Give your immune system a hand
We are in the heart of cold and flu season. At a recent work meeting, there was a vigorous debate over the effectiveness of hand sanitizer. Are there good alternatives to commercial hand sanitizer?
— Alex, Frisco
Alex, this is an excellent question. There is no doubt that commercial hand sanitizer sounds like a great idea when you are in a bathroom without soap, or a portable toilet or after handling a shopping cart at City Market. Although commercial hand sanitizers have been proven to kill bacteria, they also have a dark side.
For example, read the label of a commercial “anti-bacterial” hand sanitizer bottle. Do you see the ingredient tricolsan? It is added to products to prevent bacterial growth and is found in everything from toys to soaps to clothing. Even though it kills bacteria, it may contribute to making bacteria resistant to antibiotics, thereby creating “super bacteria.”
Not to scare you, but “super bacteria” is when bacteria are able to survive after exposure to one or more antibiotics. This is a serious and growing phenomenon in contemporary medicine and has emerged as one of the pre-eminent public health concerns of the 21st century.

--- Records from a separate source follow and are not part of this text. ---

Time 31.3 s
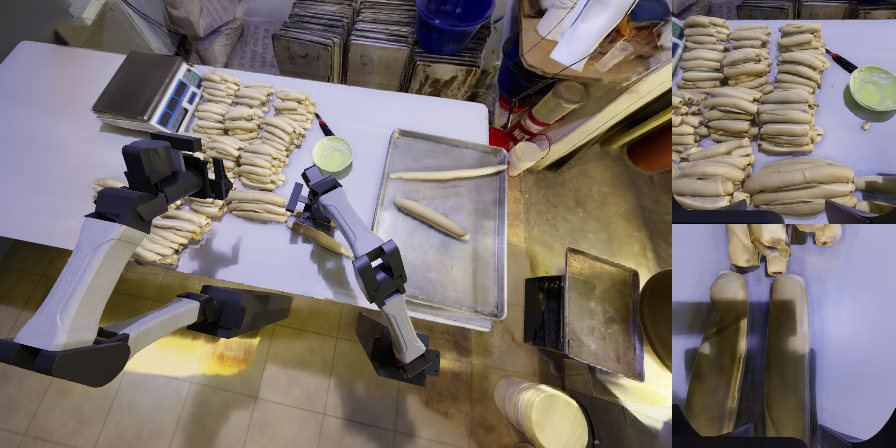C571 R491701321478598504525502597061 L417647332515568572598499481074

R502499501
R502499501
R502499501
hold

A World Health Organization report released in April states, “this serious threat is no longer a prediction for the future, it is happening right now in every region of the world and has the potential to affect anyone, of any age, in any country. Antibiotic resistance — when bacteria change, antibiotics no longer work in people who need them to treat infections — is now a major threat to public health.”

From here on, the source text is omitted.